Utilisé par cinq millions de personnes, le Mediator est à l’origine de graves lésions des valves cardiaques (valvulopathies) et d’hypertension artérielle pulmonaire (HTAP), une pathologie rare et mortelle.
Les laboratoires Servier sont accusés d’avoir sciemment dissimulé les propriétés anorexigènes et les dangereux effets secondaires du Mediator, qui sera remboursé au taux plein de 65%, malgré une efficacité discutable sur le diabète, jusqu’à son retrait du marché en novembre 2009.
Le groupe pharmaceutique, qui est notamment poursuivi pour « tromperie aggravée », « escroquerie » et « homicides et blessures involontaires », s’en est inlassablement défendu, mettant en avant « l’absence de signal de risque identifié avant 2009 ».
A la barre du tribunal, l’ex-numéro 2 de la firme, Jean-Philippe Seta, avait présenté ses « excuses » aux victimes, venues témoigner de leurs souffrances mais aussi de leur colère contre le « système Servier ». Le prévenu avait invoqué des « erreurs d’évaluation », mais rejeté toute faute intentionnelle.
Jugée pour avoir négligé les alertes sur la dangerosité du Mediator et tardé à le suspendre, l’Agence nationale de sécurité du médicament (ANSM, ex-Afssaps) a dit assumer « sa part de responsabilité » dans le drame sanitaire, et ne plaidera pas la relaxe.
L’Agence avait placé le Mediator sous enquête de pharmacovigilance dès 1995, du fait de ses similitudes chimiques avec deux anorexigènes du groupe Servier, l’Isoméride et le Ponderal, retirés eux du marché en 1997 en raison de leur dangerosité.
Plusieurs anciens responsables et experts des autorités de santé sont également poursuivis, soupçonnés d’avoir été sous « l’influence » des laboratoires Servier. Ils ont nié tout conflit d’intérêts avec la firme.
Vingt journées d’audience sont encore prévues. Le tribunal doit entendre l’ancienne sénatrice Marie-Thérèse Hermange, accusée d’avoir modifié un rapport sur le Mediator après une « visite clandestine » au Sénat d’un conseiller du groupe Servier et ex-directeur général de l’Inserm, Claude Griscelli.
Le début des plaidoiries des parties civiles, qui demandent pour la plupart réparation pour « tromperie », est prévu le 9 juin.
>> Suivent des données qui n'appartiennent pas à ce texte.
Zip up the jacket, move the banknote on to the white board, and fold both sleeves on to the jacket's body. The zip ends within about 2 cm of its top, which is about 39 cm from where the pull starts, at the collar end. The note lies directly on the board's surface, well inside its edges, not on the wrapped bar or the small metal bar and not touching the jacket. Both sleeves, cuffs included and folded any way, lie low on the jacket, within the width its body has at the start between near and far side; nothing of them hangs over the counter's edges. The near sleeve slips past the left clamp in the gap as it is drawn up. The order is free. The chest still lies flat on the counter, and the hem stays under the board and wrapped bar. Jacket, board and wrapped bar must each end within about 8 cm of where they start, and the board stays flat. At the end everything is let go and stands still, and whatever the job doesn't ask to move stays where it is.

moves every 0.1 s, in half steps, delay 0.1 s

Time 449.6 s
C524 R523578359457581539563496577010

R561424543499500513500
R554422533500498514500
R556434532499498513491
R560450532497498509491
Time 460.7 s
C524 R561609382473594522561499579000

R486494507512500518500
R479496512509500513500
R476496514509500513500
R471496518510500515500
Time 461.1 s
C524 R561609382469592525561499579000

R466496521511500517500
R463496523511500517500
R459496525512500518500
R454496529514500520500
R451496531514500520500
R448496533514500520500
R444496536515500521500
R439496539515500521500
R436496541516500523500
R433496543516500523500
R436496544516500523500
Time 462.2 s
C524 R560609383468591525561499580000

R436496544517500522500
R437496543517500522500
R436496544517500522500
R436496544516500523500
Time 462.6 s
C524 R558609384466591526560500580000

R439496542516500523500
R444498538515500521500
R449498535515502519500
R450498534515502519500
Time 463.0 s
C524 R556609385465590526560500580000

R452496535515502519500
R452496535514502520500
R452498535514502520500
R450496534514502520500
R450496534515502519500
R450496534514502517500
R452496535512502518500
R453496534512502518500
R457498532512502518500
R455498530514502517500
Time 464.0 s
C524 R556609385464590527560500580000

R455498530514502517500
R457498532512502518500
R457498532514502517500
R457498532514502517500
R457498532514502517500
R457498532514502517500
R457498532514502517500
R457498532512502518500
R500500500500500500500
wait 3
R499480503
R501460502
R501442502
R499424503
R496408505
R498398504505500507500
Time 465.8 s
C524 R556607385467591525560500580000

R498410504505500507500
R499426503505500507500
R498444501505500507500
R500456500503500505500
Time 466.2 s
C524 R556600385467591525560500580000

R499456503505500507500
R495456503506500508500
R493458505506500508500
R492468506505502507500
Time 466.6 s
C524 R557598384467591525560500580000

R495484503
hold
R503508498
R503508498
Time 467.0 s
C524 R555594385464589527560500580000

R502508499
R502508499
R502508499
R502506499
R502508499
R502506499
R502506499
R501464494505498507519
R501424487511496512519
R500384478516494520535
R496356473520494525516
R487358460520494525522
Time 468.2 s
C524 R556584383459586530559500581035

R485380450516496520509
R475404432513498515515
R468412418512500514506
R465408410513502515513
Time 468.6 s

Seuls 95 cas d’homicides et blessures involontaires ont été examinés par le tribunal. Ce volet est toujours à l’instruction et devrait faire l’objet d’un second procès pénal.
De nombreuses victimes corporelles ont par ailleurs déjà été indemnisées par Servier et se sont donc désistées de la procédure pénale.
Les réquisitions du parquet sont attendues fin juin. La parole sera ensuite à la défense. La fin du procès est désormais prévue le 6 juillet.